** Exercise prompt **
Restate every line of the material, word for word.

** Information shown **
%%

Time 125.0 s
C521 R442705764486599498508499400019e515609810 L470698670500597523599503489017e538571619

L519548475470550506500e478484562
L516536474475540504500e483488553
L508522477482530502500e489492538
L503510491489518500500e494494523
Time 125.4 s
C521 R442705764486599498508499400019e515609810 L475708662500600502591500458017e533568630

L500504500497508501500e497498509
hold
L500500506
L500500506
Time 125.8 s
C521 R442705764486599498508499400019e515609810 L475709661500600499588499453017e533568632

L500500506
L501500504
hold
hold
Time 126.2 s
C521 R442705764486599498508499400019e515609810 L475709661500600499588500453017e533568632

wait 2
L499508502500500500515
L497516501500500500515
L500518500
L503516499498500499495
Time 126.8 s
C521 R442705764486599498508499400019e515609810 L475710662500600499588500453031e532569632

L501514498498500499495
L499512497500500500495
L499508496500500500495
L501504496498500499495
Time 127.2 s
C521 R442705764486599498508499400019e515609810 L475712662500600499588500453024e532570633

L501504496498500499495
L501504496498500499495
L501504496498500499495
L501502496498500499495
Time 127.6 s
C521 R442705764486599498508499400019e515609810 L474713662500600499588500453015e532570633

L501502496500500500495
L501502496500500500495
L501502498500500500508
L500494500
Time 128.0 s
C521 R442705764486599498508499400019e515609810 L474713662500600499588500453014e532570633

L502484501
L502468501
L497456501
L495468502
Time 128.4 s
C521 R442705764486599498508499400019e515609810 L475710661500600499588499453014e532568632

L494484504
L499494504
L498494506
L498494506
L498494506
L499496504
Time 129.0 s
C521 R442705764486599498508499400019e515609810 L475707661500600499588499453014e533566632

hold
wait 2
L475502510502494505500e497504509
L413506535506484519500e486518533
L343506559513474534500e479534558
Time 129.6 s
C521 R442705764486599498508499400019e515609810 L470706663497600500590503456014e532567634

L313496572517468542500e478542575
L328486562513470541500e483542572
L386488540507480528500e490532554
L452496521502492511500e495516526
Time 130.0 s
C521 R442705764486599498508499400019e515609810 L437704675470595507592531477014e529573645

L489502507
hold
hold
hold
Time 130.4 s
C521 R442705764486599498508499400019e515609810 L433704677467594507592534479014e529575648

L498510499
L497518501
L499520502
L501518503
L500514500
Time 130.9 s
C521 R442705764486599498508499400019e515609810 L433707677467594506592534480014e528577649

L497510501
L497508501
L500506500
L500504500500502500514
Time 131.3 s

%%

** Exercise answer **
Time 125.0 s
C521 R442705764486599498508499400019e515609810 L470698670500597523599503489017e538571619

L519548475470550506500e478484562
L516536474475540504500e483488553
L508522477482530502500e489492538
L503510491489518500500e494494523
Time 125.4 s
C521 R442705764486599498508499400019e515609810 L475708662500600502591500458017e533568630

L500504500497508501500e497498509
hold
L500500506
L500500506
Time 125.8 s
C521 R442705764486599498508499400019e515609810 L475709661500600499588499453017e533568632

L500500506
L501500504
hold
hold
Time 126.2 s
C521 R442705764486599498508499400019e515609810 L475709661500600499588500453017e533568632

wait 2
L499508502500500500515
L497516501500500500515
L500518500
L503516499498500499495
Time 126.8 s
C521 R442705764486599498508499400019e515609810 L475710662500600499588500453031e532569632

L501514498498500499495
L499512497500500500495
L499508496500500500495
L501504496498500499495
Time 127.2 s
C521 R442705764486599498508499400019e515609810 L475712662500600499588500453024e532570633

L501504496498500499495
L501504496498500499495
L501504496498500499495
L501502496498500499495
Time 127.6 s
C521 R442705764486599498508499400019e515609810 L474713662500600499588500453015e532570633

L501502496500500500495
L501502496500500500495
L501502498500500500508
L500494500
Time 128.0 s
C521 R442705764486599498508499400019e515609810 L474713662500600499588500453014e532570633

L502484501
L502468501
L497456501
L495468502
Time 128.4 s
C521 R442705764486599498508499400019e515609810 L475710661500600499588499453014e532568632

L494484504
L499494504
L498494506
L498494506
L498494506
L499496504
Time 129.0 s
C521 R442705764486599498508499400019e515609810 L475707661500600499588499453014e533566632

hold
wait 2
L475502510502494505500e497504509
L413506535506484519500e486518533
L343506559513474534500e479534558
Time 129.6 s
C521 R442705764486599498508499400019e515609810 L470706663497600500590503456014e532567634

L313496572517468542500e478542575
L328486562513470541500e483542572
L386488540507480528500e490532554
L452496521502492511500e495516526
Time 130.0 s
C521 R442705764486599498508499400019e515609810 L437704675470595507592531477014e529573645

L489502507
hold
hold
hold
Time 130.4 s
C521 R442705764486599498508499400019e515609810 L433704677467594507592534479014e529575648

L498510499
L497518501
L499520502
L501518503
L500514500
Time 130.9 s
C521 R442705764486599498508499400019e515609810 L433707677467594506592534480014e528577649

L497510501
L497508501
L500506500
L500504500500502500514
Time 131.3 s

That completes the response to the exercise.